Ex-secretária do Careca do INSS diz que tinha acesso a cofre

Ex-secretária do Careca do INSS diz que tinha acesso a cofre

A ex-assistente Aline Barbara Mota de Sá Cabral, que atuava para o empresário Antônio Carlos Camilo Antunes, conhecido como “Careca do INSS”, revelou que possuía acesso ao cofre da empresa e transferia valores ao motorista para pagamentos de materiais necessários para o negócio sob supervisão do chefe. Ela não conseguiu precisar o montante de dinheiro armazenado no cofre.

Aline Cabral prestou depoimento nesta segunda-feira (2) como testemunha na Comissão Parlamentar Mista de Inquérito (CPMI) do Instituto Nacional do Seguro Social (INSS).

Ela também afirmou desconhecer a origem dos recursos financeiros e o enriquecimento do empresário.

“Eu não tinha acesso a contas bancárias e não realizava pagamentos”.

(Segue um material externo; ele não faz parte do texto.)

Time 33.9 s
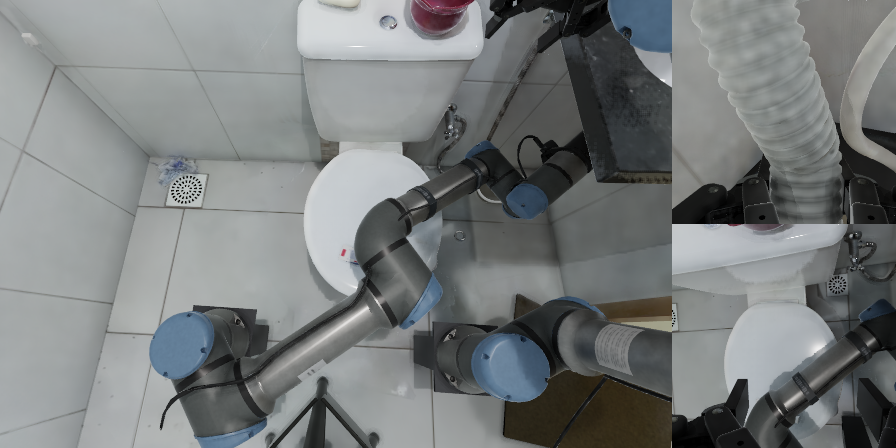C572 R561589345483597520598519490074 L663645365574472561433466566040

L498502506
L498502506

O Careca do INSS está sendo investigado sob suspeita de liderar um esquema de fraudes no INSS com descontos indevidos em aposentadorias.

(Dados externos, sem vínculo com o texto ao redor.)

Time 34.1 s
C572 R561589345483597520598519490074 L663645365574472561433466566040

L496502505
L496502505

Aline Cabral declarou não saber a procedência dos recursos movimentados por Antunes. Segundo a ex-secretária, ele se apresentava como um “empresário de sucesso” durante sua contratação.

Veículos de luxo

A ex-secretária, que chegou a ocupar o cargo de gerente de recursos humanos, confirmou, no entanto, ter conhecimento de que o empresário possuía carros de luxo, como Porsche e Mercedes.

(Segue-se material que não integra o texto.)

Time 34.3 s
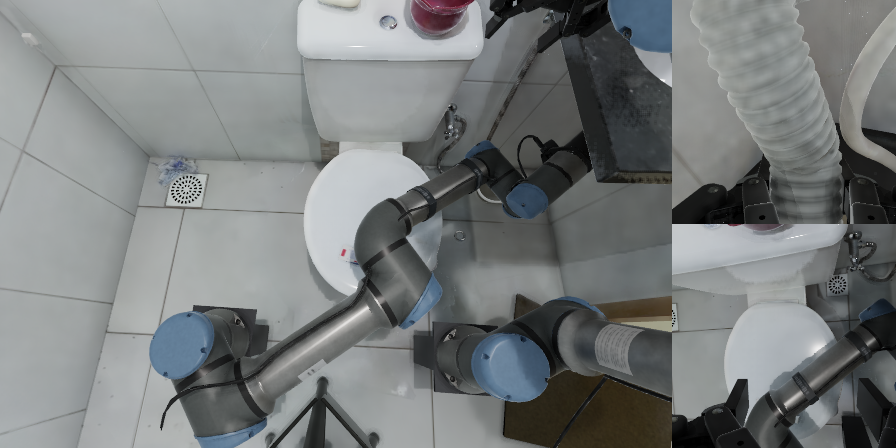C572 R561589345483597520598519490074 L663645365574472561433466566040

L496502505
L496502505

Ela negou categoricamente ter registrado qualquer informação relacionada a agentes públicos.

“Jamais fiz tais registros. E quando houve a operação de investigação da Polícia Federal, eu não ocupava mais o cargo de secretária dele”.

Aline Cabral negou participação em decisões estratégicas sobre a destinação de recursos.

No início de seu depoimento, a ex-assistente teve um habeas corpus concedido pelo ministro André Mendonça, do Supremo Tribunal Federal (STF), para garantir o direito ao silêncio. No entanto, ela optou por responder a algumas perguntas dos parlamentares da CPMI.

Durante o depoimento, Aline Cabral também negou ter adquirido passagens ou fornecido qualquer recurso ao empresário Fábio Luís da Silva, conhecido como Lulinha, filho do ex-presidente Lula.

Outra declaração

A CPMI havia agendado para esta segunda-feira o depoimento do advogado Cecílio Galvão. A comissão manteve a condução coercitiva e o depoimento deverá ocorrer na próxima quinta-feira (5).

Galvão será questionado sobre supostos contratos milionários com associações investigadas por desvios de benefícios.